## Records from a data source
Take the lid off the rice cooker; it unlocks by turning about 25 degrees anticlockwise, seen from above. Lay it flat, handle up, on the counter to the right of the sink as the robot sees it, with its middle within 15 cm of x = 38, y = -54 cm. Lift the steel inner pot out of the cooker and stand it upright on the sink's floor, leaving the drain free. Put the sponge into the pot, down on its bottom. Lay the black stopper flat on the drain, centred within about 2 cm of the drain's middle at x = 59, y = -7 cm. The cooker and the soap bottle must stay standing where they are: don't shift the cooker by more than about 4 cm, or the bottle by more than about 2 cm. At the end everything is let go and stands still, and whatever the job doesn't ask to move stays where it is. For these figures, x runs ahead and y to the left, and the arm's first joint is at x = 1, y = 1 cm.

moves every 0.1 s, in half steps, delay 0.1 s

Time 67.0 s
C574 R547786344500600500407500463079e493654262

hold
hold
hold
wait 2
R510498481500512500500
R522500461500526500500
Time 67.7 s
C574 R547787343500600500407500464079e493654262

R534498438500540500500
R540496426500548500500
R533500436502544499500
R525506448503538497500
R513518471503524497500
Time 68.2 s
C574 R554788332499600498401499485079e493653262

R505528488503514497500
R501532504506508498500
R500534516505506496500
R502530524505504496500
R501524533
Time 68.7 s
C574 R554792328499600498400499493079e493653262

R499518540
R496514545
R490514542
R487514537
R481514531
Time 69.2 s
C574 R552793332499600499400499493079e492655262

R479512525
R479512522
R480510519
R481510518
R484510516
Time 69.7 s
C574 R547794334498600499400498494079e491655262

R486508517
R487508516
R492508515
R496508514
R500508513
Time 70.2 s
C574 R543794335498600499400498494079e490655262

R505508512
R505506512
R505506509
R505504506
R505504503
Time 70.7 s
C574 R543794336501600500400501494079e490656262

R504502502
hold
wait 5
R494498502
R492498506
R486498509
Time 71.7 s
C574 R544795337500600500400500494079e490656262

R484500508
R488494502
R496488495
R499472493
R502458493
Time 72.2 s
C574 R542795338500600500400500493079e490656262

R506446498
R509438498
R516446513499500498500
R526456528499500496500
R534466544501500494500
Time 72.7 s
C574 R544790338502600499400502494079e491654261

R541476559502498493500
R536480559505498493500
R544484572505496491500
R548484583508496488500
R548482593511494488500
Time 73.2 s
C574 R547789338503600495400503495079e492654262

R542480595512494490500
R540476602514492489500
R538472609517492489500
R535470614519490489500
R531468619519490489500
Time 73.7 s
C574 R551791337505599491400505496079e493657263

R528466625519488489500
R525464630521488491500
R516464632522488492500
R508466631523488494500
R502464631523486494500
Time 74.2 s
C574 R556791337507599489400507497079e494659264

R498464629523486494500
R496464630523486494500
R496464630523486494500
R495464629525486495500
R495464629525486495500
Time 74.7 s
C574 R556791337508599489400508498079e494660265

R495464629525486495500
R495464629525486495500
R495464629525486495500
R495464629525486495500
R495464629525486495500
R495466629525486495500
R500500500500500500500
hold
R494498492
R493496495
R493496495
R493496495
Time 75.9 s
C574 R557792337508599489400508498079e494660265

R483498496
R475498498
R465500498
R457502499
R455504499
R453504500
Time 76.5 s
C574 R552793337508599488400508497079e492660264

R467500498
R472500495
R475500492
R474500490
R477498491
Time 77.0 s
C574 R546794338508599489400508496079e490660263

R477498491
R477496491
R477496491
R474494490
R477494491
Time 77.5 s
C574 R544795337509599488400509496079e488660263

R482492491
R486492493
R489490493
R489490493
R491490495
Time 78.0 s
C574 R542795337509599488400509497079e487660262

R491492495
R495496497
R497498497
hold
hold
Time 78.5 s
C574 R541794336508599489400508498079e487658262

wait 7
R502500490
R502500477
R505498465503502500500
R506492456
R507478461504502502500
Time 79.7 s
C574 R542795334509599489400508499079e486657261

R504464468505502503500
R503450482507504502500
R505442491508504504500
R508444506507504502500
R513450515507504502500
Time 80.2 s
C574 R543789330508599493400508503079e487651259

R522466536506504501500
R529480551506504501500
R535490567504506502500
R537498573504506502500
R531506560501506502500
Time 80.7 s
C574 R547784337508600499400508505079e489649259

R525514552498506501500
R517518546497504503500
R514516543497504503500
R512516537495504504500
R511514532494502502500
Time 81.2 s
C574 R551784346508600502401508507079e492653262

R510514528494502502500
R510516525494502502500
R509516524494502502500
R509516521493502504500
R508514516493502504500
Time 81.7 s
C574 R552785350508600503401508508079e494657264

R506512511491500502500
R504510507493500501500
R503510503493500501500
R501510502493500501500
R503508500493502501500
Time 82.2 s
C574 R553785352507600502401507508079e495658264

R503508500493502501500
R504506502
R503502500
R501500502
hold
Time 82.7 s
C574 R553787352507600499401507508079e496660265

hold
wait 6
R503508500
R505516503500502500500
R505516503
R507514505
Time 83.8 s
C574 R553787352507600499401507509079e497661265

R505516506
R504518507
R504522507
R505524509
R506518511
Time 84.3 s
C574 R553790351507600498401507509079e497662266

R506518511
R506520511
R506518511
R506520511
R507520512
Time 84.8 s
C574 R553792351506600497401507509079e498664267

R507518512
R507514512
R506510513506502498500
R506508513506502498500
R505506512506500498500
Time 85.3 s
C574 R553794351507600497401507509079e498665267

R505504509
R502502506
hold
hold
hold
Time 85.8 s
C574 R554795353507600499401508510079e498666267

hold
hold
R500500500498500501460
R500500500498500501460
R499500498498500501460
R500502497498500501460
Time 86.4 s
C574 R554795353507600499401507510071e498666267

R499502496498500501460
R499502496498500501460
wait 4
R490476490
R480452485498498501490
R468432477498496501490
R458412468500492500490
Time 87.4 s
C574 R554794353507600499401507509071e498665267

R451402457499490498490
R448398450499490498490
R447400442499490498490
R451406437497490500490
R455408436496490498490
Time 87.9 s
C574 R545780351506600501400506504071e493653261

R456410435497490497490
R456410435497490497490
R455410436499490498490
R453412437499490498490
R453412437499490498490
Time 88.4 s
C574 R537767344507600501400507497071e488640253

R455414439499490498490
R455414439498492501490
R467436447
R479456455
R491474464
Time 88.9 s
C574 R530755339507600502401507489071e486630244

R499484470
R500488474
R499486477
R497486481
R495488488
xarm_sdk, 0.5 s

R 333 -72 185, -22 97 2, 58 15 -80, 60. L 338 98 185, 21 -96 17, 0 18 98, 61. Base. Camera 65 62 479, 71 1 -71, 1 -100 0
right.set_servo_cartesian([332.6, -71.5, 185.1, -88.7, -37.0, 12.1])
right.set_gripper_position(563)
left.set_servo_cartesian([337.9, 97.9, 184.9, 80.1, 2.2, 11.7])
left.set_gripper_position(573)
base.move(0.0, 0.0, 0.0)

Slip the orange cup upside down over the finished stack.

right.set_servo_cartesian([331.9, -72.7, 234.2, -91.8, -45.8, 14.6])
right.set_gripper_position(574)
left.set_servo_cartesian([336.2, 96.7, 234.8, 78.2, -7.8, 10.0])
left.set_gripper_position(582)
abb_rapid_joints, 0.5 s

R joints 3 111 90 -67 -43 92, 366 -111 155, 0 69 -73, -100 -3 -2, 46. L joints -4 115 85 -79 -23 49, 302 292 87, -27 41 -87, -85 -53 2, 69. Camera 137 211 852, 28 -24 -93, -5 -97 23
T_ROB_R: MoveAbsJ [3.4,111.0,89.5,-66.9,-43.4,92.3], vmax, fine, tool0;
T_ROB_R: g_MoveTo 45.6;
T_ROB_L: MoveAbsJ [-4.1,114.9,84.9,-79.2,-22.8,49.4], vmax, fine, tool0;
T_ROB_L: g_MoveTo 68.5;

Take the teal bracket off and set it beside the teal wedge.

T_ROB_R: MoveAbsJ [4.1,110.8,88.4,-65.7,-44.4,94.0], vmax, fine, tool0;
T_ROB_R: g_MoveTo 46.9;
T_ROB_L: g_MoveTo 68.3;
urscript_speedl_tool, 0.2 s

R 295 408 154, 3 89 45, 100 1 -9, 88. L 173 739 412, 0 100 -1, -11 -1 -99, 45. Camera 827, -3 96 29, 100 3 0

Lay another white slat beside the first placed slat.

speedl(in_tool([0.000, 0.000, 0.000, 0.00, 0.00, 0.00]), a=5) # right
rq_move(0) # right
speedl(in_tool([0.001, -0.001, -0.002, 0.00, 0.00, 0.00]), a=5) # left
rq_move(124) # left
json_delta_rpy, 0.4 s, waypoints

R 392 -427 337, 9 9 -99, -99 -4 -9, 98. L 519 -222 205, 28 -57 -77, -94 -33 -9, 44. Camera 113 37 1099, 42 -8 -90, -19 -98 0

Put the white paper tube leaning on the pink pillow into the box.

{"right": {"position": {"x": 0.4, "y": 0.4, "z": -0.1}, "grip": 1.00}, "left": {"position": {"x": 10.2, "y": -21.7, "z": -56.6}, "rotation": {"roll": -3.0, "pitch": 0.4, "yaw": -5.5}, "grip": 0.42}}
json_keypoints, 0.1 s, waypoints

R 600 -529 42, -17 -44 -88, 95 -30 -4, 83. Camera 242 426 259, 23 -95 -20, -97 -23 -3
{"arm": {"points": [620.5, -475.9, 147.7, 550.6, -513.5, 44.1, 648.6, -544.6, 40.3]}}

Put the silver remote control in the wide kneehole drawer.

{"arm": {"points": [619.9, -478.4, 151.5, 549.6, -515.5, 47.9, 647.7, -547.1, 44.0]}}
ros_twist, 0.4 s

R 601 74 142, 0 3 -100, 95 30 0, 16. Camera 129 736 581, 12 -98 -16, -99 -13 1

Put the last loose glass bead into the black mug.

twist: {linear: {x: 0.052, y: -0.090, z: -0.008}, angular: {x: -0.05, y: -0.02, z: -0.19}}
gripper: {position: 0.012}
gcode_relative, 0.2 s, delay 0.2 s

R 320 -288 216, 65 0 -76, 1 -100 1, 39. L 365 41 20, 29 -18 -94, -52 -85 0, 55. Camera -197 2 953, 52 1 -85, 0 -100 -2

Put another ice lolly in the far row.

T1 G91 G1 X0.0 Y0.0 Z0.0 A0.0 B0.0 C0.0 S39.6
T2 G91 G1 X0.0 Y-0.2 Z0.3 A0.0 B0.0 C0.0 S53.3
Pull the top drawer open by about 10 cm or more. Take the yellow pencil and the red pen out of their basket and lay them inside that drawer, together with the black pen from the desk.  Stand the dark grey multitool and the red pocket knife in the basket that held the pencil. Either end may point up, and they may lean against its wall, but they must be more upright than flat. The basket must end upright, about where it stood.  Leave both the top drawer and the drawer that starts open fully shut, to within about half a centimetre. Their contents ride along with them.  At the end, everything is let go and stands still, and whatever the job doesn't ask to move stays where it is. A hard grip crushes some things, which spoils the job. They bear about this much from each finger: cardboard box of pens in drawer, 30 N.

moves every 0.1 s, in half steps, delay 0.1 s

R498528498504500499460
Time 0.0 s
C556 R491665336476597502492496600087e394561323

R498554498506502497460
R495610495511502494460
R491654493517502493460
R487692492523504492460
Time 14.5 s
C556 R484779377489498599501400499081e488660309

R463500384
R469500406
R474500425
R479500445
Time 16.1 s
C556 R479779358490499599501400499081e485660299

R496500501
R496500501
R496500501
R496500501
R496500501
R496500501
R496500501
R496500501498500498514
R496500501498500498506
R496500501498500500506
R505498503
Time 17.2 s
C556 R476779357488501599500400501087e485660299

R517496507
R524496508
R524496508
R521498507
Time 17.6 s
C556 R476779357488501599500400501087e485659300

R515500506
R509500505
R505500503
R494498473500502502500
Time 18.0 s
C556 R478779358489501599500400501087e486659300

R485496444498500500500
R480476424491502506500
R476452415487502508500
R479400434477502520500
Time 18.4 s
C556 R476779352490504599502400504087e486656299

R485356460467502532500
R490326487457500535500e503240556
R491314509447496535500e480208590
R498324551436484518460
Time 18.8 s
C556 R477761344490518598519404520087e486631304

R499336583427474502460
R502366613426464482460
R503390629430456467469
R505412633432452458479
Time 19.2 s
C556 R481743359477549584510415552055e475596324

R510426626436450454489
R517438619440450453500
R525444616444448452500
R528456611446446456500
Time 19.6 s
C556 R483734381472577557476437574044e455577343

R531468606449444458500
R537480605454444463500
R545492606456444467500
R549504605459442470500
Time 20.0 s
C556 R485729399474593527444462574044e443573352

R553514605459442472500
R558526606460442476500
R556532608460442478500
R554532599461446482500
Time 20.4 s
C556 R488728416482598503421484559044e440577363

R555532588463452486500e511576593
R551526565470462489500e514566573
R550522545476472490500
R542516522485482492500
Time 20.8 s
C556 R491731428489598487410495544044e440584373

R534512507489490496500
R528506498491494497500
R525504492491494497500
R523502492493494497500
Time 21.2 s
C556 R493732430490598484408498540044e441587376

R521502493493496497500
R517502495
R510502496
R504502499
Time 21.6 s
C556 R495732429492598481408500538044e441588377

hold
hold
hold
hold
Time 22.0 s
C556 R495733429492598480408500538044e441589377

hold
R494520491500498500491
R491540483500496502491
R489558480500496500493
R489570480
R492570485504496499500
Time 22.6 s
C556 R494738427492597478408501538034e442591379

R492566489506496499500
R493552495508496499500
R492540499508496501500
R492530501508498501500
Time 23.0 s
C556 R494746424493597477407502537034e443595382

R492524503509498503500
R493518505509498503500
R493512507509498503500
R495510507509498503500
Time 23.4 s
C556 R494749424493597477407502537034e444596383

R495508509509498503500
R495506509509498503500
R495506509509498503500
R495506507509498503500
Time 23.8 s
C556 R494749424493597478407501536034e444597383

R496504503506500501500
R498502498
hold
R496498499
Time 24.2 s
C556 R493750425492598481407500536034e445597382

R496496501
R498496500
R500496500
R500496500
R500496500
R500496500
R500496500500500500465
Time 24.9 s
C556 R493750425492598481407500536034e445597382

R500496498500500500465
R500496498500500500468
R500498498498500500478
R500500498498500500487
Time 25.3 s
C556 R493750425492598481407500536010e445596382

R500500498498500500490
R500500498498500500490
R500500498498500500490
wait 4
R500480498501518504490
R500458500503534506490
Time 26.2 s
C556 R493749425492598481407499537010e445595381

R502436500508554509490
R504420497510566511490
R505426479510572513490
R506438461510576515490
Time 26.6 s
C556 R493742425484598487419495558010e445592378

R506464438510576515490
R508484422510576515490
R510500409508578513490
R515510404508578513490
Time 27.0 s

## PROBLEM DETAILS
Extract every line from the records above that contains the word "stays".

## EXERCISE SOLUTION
Take the lid off the rice cooker; it unlocks by turning about 25 degrees anticlockwise, seen from above. Lay it flat, handle up, on the counter to the right of the sink as the robot sees it, with its middle within 15 cm of x = 38, y = -54 cm. Lift the steel inner pot out of the cooker and stand it upright on the sink's floor, leaving the drain free. Put the sponge into the pot, down on its bottom. Lay the black stopper flat on the drain, centred within about 2 cm of the drain's middle at x = 59, y = -7 cm. The cooker and the soap bottle must stay standing where they are: don't shift the cooker by more than about 4 cm, or the bottle by more than about 2 cm. At the end everything is let go and stands still, and whatever the job doesn't ask to move stays where it is. For these figures, x runs ahead and y to the left, and the arm's first joint is at x = 1, y = 1 cm.
Pull the top drawer open by about 10 cm or more. Take the yellow pencil and the red pen out of their basket and lay them inside that drawer, together with the black pen from the desk.  Stand the dark grey multitool and the red pocket knife in the basket that held the pencil. Either end may point up, and they may lean against its wall, but they must be more upright than flat. The basket must end upright, about where it stood.  Leave both the top drawer and the drawer that starts open fully shut, to within about half a centimetre. Their contents ride along with them.  At the end, everything is let go and stands still, and whatever the job doesn't ask to move stays where it is. A hard grip crushes some things, which spoils the job. They bear about this much from each finger: cardboard box of pens in drawer, 30 N.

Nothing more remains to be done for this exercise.